The Western literary community added two new members this week, both expected to bring a world of insight across campus.
The Department of English and Writing Studies, together with the University Students’ Council (USC), named fourth-year English student Alexandra Carillo-Hayley as Western’s first Student Writer in Residence, starting this term.
“This is a pilot project, an experiment. As far as I know, this is a unique program – no one else has a Student Writer in Residence,” said Manina Jones, the department vice chair.
Initially proposed by Adam Fearnall, USC president, the Student Writer in Residence will provide experiential learning opportunities to a fourth-year student engaged in creative writing in any faculty, Jones explained. In the future, the position will run concurrently with the Writer in Residence program, with both individuals fostering a creative community inside and outside the university gates.
The Department of English and Writing Studies and the USC will jointly fund the position.
Carillo-Hayley, Coterie (undergraduate English society) vice-president, works for the Canadian Poetry Project and has published creative works in a variety of venues. Her undergraduate thesis is a novella about a lonely man who lacks memories of his own, borrowing remnants of other people’s lives to recreate his own story. Jones noted it was the quality of her portfolio and writing samples that made Carillo-Hayley stand out among the other applicants.
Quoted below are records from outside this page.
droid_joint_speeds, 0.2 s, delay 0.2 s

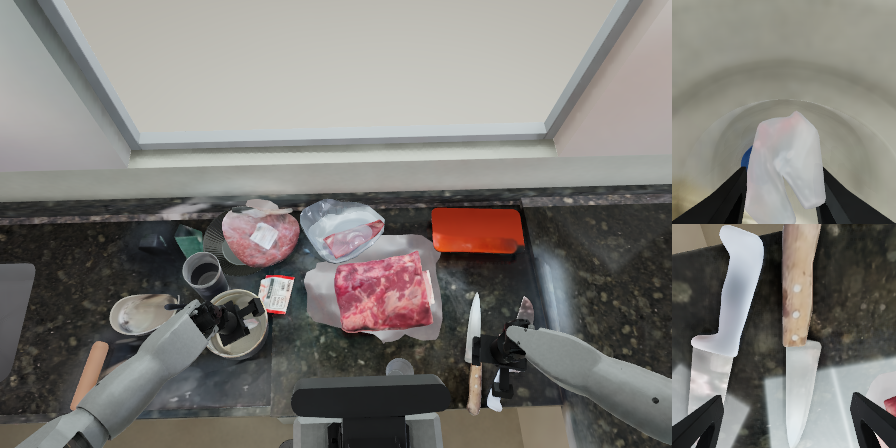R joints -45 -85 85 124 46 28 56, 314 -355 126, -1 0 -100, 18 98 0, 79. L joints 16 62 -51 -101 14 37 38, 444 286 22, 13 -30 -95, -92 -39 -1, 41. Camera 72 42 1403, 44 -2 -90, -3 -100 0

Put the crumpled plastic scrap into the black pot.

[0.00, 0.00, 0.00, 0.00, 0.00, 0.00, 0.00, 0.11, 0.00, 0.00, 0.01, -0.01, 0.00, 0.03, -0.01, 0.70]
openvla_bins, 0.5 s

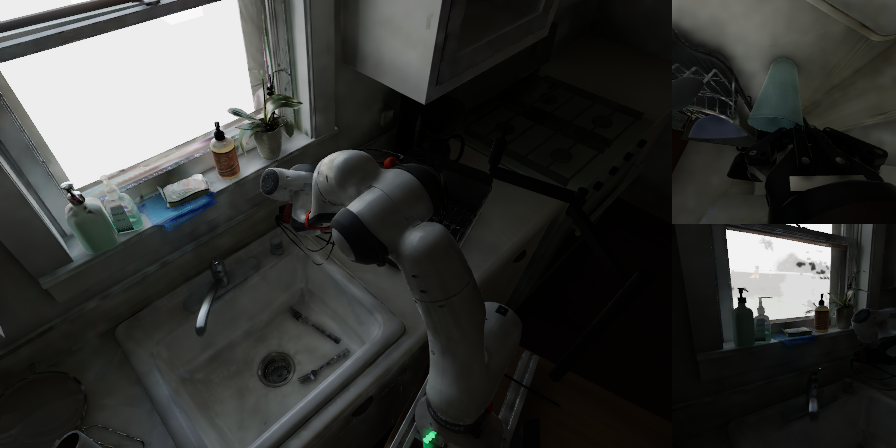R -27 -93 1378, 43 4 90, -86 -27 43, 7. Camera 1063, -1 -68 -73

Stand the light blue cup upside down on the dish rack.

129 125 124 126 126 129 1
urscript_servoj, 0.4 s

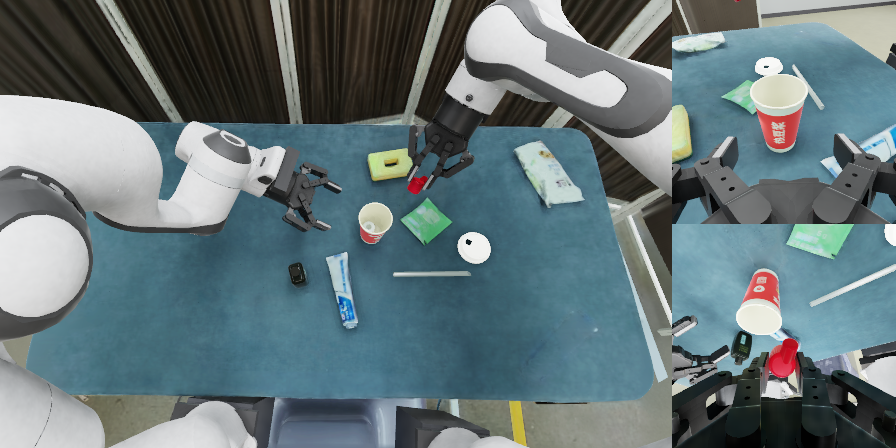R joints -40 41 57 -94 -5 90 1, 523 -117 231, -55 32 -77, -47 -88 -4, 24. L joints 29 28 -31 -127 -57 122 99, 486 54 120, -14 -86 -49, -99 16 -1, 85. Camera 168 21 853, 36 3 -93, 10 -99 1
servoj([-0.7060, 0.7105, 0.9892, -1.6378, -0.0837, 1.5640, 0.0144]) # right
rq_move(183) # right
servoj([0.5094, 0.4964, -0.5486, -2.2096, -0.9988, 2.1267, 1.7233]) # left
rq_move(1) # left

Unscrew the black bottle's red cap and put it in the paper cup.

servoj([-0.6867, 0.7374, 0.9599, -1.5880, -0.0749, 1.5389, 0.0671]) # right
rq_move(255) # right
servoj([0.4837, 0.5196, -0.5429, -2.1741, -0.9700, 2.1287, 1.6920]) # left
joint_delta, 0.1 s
She will hold office hours and coordinate cultural events on campus during the winter term, making herself available to students as a creative writing resource and working to generate interest in creative writing across campus, Jones said. At the end of her term, Carillo-Hayley will write a report of her experiences, which will serve as a resource for her successor.
“Alex had a really engaging portfolio that seemed like it would be interesting and accessible to people. She sees the position as a cross-campus position – her job will be to work with all faculties. One of the things she proposed was having a weekly writing hour that would bring writers together,” Jones said.
Meanwhile, the Department of English and Writing Studies announced poet Marlene NourbeSe Philip as the 2013-2014 Writer In Residence.
A poet, essayist, novelist, playwright and cultural critic, she has a law degree from Western (1973) and is excited to return to campus and reach out to professional schools, Jones said.
Philip’s most recent work is a long poem, Zong, based on a legal text. She is well known for her highly acclaimed poem, She Tries Her Tongue, Her Silence Softly Breaks, and children’s novel, Harriet’s Daughter, has been on curriculums in Ontario, British and Caribbean high schools.
“She will have lots of opportunities to come to classes and engage with a variety of her work (on campus),” Jones said, adding Philip obviously works across a variety of genres and hopes to do poetry readings in Law and Nursing, for instance.
“Her ideas for community engagement are really exciting. There’s this thing called the Purple Project that involves taking poetry to seniors’ homes and she said the generation of people who are in senior residences now are people who would remember being required to memorize poetry in school. She wants to go out and bring those memories back to life for them and maybe offer them a context in which they could think about writing poetry themselves.”
Philip, who practiced law in Toronto until the early 1980s, is also a noteworthy cultural critic, having published works on controversies surrounding public representation of race and culture. She has already been a writer in residence at the University of Windsor and taught creative writing at York University.
Philip is likewise celebrated, having been a Guggenheim Fellow, earning a Casa de las Americas Prize. She was a National Magazine Award finalist and a YWCA Woman of Distinction.
“She’s working in so many different dimensions. She will be able to talk to a wide variety of students and is really aware of the fact that there are all kinds of different constituencies she can bring her work to. That has lots of potential. It’s very exciting and I think she will be terrific,” Jones said.